Trump declarou ao apresentador Larry Kudlow, ex-assessor da Casa Branca, que se Warsh conseguir desempenhar plenamente suas funções, o crescimento econômico poderia chegar a 15% ou até ultrapassar esse índice. Ele enfatizou que Warsh é um profissional altamente qualificado e acredita que terá um ótimo desempenho.

Não foi esclarecido se a previsão se refere a crescimento anual ou outra métrica econômica. Atualmente, a economia americana projeta crescimento em torno de 2,4% para este ano, mantendo uma média histórica de cerca de 2,8% ao ano nas últimas cinco décadas. Avanços superiores a 15% no PIB foram raros desde os anos 1950, ocorrendo especialmente em períodos de recuperação após eventos extraordinários, como o terceiro trimestre de 2020, quando houve reaberturas após a pandemia.

Tentativa clara de influência

No processo de escolha do novo presidente do Fed, Trump indicou sua preferência por um candidato que reduzisse as taxas de juros. Posteriormente, ressaltou que não teria apoiado Warsh se ele defendesse o aumento dessas taxas.

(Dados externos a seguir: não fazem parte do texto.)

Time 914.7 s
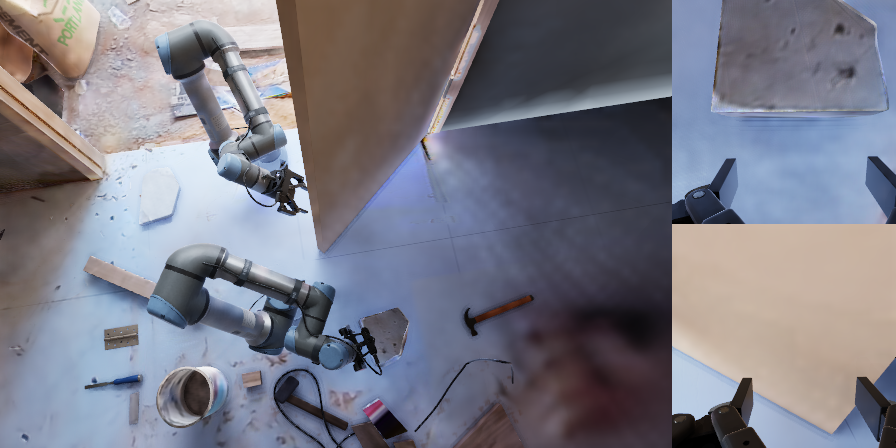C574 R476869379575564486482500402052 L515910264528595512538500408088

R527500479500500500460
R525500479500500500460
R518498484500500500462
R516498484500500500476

Essas declarações revelam que Trump aposta que, com a nomeação de Warsh, a economia poderá receber um impulso significativo antes das eleições legislativas, que tradicionalmente são desafiadoras para presidentes dos EUA.

Por outro lado, a confirmação de Warsh pelo Senado pode enfrentar atrasos. O senador republicano Thom Tillis, da Carolina do Norte, que está se aposentando, ameaçou bloquear a aprovação enquanto uma investigação do Departamento de Justiça (DOJ) estiver em andamento sobre Powell e um projeto relacionado ao edifício do Fed.

Trump comentou sobre a disputa de longa data com Tillis e aparentou não se preocupar com possíveis atrasos na nomeação, declarando que, caso ocorra, simplesmente aceitará a situação.

Pressão e desafio para Warsh

As palavras de Trump sugerem que a gestão de Warsh poderá ser desafiadora, especialmente diante da inflação persistentemente alta, que normalmente seria exacerbada por taxas de crescimento aceleradas como a mencionada.

Os dirigentes do Fed preveem uma possível redução das taxas de juros apenas em 2026, segundo as projeções divulgadas em dezembro, embora investidores estejam esperançosos por cortes ainda em 2024.

Em entrevista concedida na segunda-feira, Trump revelou que seu ex-secretário do Tesouro, Steven Mnuchin, foi quem pressionou fortemente para a escolha de Powell. Apesar disso, Trump admitiu sua insatisfação com essa decisão.

Powell foi reconduzido durante a administração do presidente Joe Biden, mas tem sido alvo de críticas constantes de Trump, que pressiona por taxas de juros mais baixas e questiona a tradicional independência do Fed.